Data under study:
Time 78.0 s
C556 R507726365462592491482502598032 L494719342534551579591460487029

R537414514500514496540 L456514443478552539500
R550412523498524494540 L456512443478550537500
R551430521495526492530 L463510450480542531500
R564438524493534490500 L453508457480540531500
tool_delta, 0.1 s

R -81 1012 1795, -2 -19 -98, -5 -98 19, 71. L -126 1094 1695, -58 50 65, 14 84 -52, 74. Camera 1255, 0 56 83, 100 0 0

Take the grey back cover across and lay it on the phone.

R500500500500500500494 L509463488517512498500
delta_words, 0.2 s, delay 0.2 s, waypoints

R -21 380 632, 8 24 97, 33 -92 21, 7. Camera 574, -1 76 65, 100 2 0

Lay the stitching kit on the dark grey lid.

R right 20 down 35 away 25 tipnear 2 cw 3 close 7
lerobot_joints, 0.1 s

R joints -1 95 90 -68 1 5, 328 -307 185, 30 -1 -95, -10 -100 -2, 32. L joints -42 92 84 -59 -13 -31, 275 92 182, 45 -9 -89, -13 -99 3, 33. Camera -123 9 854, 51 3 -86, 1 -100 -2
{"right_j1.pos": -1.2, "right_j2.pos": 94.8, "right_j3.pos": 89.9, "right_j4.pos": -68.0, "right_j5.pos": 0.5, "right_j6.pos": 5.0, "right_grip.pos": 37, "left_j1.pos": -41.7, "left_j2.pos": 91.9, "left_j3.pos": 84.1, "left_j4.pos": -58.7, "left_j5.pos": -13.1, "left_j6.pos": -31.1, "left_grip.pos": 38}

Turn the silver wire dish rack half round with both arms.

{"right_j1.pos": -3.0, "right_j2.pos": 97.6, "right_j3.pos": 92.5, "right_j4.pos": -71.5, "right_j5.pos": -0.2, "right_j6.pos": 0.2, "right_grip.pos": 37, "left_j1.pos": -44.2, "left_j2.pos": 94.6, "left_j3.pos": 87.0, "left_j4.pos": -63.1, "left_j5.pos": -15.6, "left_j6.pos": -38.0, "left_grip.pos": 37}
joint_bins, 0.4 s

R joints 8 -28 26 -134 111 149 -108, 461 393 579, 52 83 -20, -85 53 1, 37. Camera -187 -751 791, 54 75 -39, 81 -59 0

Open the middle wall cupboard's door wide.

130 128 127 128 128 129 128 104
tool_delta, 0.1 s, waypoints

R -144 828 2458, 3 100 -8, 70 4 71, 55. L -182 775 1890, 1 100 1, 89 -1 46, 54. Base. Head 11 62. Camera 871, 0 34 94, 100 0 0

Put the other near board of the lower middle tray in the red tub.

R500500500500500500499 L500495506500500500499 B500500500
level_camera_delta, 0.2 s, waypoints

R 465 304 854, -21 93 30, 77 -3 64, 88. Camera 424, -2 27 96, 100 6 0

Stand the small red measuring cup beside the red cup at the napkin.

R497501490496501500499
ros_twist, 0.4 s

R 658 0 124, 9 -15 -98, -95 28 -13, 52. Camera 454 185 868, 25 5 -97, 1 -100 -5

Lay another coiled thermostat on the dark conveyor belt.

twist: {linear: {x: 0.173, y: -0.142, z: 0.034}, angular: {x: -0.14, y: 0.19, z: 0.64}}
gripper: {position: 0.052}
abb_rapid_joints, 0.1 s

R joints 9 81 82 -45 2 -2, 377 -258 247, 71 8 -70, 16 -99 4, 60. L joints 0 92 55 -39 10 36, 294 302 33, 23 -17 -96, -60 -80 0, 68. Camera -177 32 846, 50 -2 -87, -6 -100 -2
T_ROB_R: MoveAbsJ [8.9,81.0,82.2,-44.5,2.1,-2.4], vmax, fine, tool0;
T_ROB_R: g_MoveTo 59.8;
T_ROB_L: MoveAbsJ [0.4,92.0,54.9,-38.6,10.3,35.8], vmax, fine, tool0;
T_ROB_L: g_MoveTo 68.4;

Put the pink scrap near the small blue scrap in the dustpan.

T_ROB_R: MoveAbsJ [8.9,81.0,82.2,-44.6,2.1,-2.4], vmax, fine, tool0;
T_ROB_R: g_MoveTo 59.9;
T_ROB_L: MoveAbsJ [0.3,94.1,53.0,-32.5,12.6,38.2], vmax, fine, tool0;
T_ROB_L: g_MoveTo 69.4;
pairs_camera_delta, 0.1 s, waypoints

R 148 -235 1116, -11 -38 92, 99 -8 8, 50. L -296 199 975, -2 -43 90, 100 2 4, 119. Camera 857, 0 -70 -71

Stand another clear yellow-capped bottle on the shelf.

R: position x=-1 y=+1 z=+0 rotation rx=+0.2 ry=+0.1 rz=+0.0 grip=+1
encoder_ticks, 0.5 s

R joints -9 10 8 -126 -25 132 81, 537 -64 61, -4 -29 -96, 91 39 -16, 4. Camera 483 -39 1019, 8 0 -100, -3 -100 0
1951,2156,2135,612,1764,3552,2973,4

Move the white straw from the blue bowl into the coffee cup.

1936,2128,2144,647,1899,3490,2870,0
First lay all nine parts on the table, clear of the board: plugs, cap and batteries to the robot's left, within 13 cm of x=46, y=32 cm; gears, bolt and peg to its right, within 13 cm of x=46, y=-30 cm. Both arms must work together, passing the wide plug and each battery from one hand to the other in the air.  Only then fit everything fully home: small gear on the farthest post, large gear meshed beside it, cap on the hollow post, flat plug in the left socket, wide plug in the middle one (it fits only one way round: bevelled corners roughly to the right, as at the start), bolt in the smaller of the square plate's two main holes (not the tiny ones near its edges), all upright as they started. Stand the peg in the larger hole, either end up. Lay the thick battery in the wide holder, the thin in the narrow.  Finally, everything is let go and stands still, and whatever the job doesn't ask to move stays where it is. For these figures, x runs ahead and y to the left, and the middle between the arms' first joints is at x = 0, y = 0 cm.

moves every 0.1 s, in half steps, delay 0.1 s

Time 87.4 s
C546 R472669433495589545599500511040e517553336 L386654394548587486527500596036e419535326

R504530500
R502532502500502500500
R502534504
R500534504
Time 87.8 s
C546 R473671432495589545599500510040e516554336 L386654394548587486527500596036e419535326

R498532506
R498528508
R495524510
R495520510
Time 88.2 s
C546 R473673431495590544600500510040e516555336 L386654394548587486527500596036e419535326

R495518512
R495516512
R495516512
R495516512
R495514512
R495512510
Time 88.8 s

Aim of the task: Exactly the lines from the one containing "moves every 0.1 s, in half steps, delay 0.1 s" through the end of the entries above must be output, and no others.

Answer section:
moves every 0.1 s, in half steps, delay 0.1 s

Time 87.4 s
C546 R472669433495589545599500511040e517553336 L386654394548587486527500596036e419535326

R504530500
R502532502500502500500
R502534504
R500534504
Time 87.8 s
C546 R473671432495589545599500510040e516554336 L386654394548587486527500596036e419535326

R498532506
R498528508
R495524510
R495520510
Time 88.2 s
C546 R473673431495590544600500510040e516555336 L386654394548587486527500596036e419535326

R495518512
R495516512
R495516512
R495516512
R495514512
R495512510
Time 88.8 s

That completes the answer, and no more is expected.